For the xv6 part of the code, refer to the main repository, and use git clone https://github.com/yuk1i/SUSTechOS xv6lab8 to download the code.

Multiple Processes Programming

It is often said that processes have independent address spaces, while threads share an address space. This introduces the concept of shared memory: multiple threads within a process share a portion of the memory space.

This leads to a problem: what happens when one thread is reading or writing to a memory address while another thread is also reading or writing to the same address?

Mutual Exclusion

Function Declarations

In the following code, we will use simplified functions to represent thread creation and related operations:

  • create(func): Creates a thread that starts running from the given function func.

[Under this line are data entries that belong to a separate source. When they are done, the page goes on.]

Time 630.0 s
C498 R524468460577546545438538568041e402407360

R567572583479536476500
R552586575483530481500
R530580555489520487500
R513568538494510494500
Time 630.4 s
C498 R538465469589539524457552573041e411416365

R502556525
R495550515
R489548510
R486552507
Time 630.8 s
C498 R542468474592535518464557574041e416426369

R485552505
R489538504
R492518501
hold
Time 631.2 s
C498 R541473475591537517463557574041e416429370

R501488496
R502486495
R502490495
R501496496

  • join(): Waits for all threads to exit.

  • usleep(): Waits for a few microseconds.

Before understanding why we need mutual exclusion, we must first grasp what a data race is.

Counterfeit Alipay

code

#include "thread.h"

unsigned long money = 30;

void deduct() {
    if (money >= 1) {
        usleep(1);
        money -= 1;
    }
}

void main() {
    for (int i = 0; i < 100; i++) create(deduct);
    join();
    printf("money = %lu\n", money);
}

Compile and run with gcc -O2 alipay.c && ./a.out to experience being a billionaire.

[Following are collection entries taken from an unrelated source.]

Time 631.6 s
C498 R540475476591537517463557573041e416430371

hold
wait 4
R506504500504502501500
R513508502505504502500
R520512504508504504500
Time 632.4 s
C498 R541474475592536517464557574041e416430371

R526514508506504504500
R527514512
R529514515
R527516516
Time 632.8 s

$ gcc -O2 alipay.c && ./a.out
money = 18446744073709551547

Counterfeit Alipay creates 100 threads, each checking if there is money in the wallet and deducting if there is (local ordering). usleep is used to force a period of waiting.

In this problem, the wallet money is the shared resource. We observe that money suddenly becomes a very large value due to an overflow caused by subtraction on an unsigned long. Consider the following execution diagram, enforcing a global ordering on all white blocks:

image

In the worst case, when only 1 yuan remains in the wallet, two threads both check and see a balance of 1 yuan, so both deduct, leading to an overflow.

Multithreading in a Mathematical Model

Label the steps money >= 1 ? and money-- as A and B. A always executes before B, written as A > B (A happens-before B).

We find that the global ordering of multithreaded execution steps is a permutation of each thread's local ordering steps.

The global ordering consists of four steps {A1, B1, A2, B2}, where any permutation satisfying the local orderings A1 > B1 and A2 > B2 is a valid global ordering. For example, (A1, B1, A2, B2), (A2, B2, A1, B1), and (A1, A2, B1, B2) are valid global orderings, with the latter being the source of the bug.

If you're interested, try answering this question: We can mathematically verify the correctness of a multithreaded program by enumerating all global orderings and ensuring none cause bugs. From the perspective of computational complexity theory, is solving this problem a P problem, an NP problem, or an NP-complete problem?

If we remove the usleep after if (money >= 0), the program is likely to produce the correct result. This is because the instruction sequence for checking and deducting is so short that a data race is unlikely. However, unlikely ≠ impossible. When dealing with concurrency, we need correctness.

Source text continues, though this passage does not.